Ericsson ADS jumps as SEK 15B buyback nears start date after Q1 report
Ericsson ADS (ERIC) is rising as investors position for its newly announced SEK 15 billion share buyback, with repurchases expected to start as soon as April 23, 2026. The move also extends a post-earnings rebound after Ericsson reported Q1 2026 results on April 17, 2026 and reiterated the buyback timeline.
1. What’s moving the stock today
Ericsson’s U.S.-listed ADS are trading higher as the market focuses on the company’s newly initiated share repurchase program totaling up to SEK 15 billion. Ericsson said repurchases are expected to commence on April 23, 2026 at the earliest and may run through March 31, 2027, putting a near-term start date in view and providing an incremental demand narrative for the shares. (ericsson.com)

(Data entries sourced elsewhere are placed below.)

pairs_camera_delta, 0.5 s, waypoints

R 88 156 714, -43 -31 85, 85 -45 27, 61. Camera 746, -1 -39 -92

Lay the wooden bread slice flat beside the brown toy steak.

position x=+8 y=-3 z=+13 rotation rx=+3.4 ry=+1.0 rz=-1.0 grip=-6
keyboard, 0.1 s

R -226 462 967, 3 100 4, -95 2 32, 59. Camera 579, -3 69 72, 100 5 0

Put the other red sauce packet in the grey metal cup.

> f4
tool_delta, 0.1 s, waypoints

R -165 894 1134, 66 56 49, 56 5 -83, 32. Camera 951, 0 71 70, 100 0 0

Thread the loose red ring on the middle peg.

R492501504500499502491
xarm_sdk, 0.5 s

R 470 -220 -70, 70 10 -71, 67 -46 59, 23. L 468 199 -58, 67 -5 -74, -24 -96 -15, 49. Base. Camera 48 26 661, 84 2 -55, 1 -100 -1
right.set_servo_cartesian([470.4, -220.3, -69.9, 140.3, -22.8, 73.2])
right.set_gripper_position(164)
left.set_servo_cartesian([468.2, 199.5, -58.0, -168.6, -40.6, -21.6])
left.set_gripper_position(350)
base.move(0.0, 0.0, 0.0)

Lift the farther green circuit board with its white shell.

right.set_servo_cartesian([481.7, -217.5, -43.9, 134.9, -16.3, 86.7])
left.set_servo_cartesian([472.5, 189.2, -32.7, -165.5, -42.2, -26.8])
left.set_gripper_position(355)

2. The catalyst: buyback mechanics and timing
Ericsson announced that its board decided to use the authorization from the March 31, 2026 AGM to initiate repurchases of its Class B shares on Nasdaq Stockholm, up to SEK 15 billion in total consideration. With the earliest start date only days away, traders often re-rate the stock on expectations of reduced share count over time, a more shareholder-friendly capital return stance, and potential support for the stock during periods of volatility. (ericsson.com)
3. Why it matters now: Q1 results kept the buyback in play
The buyback timeline was reiterated alongside Ericsson’s first-quarter 2026 results released April 17, 2026, which included the statement that the buyback is approved and expected to commence on April 23, 2026. With earnings now out and the program details public, investors are shifting from “planned” to “imminent,” which can be enough to drive a modest, sentiment-led rally even without a new contract headline. (ericsson.com)
4. What to watch next
The next key check is whether Ericsson confirms the first day of repurchases and how consistently it buys stock once the window opens. Investors will also watch for follow-through from Q1 commentary—especially any signs of stabilization in operator spending and progress in margin and cash generation—because the durability of a buyback-driven move typically depends on underlying fundamentals and confidence in ongoing free cash flow.